En una calle extensa y en línea recta, de historias escándalos y encuentros, en el año 2013 se habilitó una convocatoria para intervenir oficialmente algunas de sus paredes que a diario al paso se observan. La calle 26 o avenida el Dorado como también se nombra, fue el escenario de grandes murales no al fresco sino al spray, hechos por artistas que transformaron aquello que en el olvido parecía haber caído. De esta forma sumaron nuevas iniciativas a ese espacio en el que desde hace ya varios años se emplazan instalaciones, monumentos y esculturas de toda una historia del arte público en Bogotá.
Saliendo del aeropuerto, se encuentran a uno y otro lado de la calle esculturas que algunas vez nuevas fueron, ignoradas hoy día, no pierden su carácter de obra en espacio público, sólo se han transformado. Sobre ellas ahora, como en toda la calle, la ciudad y el mundo, habitan múltiples individualidades, firmas, palabras de todos los colores y estilos que se entrelazan como una fibra imbricada formando una nueva superficie, que así se pinte y se arregle, vuelve y aparece, porque es naturaleza urbana imbatible que sobre todo crece.
Estas obras fueron instaladas hace más de quince años, respondiendo a iniciativas que para el momento consideraban el arte público como una escultura inmersa en la ciudad, acaso estorbando o siendo un referente como «El viajero» del escultor Antonio Seguí que mide más de 8 metros en aluminio y representa una persona que camina presurosa con su maleta mientras el viento mueve su corbata. En este devenir de la calle y viaje en el tiempo, es posible pasar por diferentes momentos del arte público inmerso en la ciudad con una función conmemorativa, como las piedras simbólicas de Cristóbal Colón y la reina Isabel I de Castilla encargadas al italiano Césare Sghninolfi para conmemorar aquel día en que los mundos chocaron sin comprenderse.
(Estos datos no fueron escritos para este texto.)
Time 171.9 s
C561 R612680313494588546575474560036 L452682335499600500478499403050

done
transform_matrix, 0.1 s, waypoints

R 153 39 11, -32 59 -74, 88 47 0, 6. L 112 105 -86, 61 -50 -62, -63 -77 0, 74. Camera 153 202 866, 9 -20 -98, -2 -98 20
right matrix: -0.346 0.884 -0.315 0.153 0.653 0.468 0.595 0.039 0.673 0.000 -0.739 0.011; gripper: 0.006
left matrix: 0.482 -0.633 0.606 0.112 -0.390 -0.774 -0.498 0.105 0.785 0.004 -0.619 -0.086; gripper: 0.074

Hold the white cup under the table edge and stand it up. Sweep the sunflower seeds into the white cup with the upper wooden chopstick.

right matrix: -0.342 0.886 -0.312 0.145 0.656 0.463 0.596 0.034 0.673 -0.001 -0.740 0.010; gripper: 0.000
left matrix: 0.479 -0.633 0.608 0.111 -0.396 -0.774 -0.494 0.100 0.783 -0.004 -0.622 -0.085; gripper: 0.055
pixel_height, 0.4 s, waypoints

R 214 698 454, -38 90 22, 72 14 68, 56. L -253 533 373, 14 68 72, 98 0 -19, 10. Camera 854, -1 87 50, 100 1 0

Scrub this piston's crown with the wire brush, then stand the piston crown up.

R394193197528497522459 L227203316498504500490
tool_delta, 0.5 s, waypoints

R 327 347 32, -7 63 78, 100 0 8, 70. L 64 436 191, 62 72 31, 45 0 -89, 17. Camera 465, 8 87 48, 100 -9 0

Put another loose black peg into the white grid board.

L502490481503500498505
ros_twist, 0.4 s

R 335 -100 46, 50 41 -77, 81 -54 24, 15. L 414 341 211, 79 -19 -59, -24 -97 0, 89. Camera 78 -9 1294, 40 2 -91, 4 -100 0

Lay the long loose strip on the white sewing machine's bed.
Más adelante, un cambio de panorama se hace visible en la idea del arte público de mediados de los setenta, se instalan esculturas abstractas y figurativas como la Doble victoria Alada del escultor Eduardo Ramirez Villamizar o la Intiwatana, Lugar donde se amarra el sol del escultor Fernando Zsyzslo, obras de artistas reconocidos en el espacio público que sin socialización y contextualización, se convirtieron en el lugar para manifestar plásticamente, las voces de los agentes sociales que vivencian inquietudes desde la periferia.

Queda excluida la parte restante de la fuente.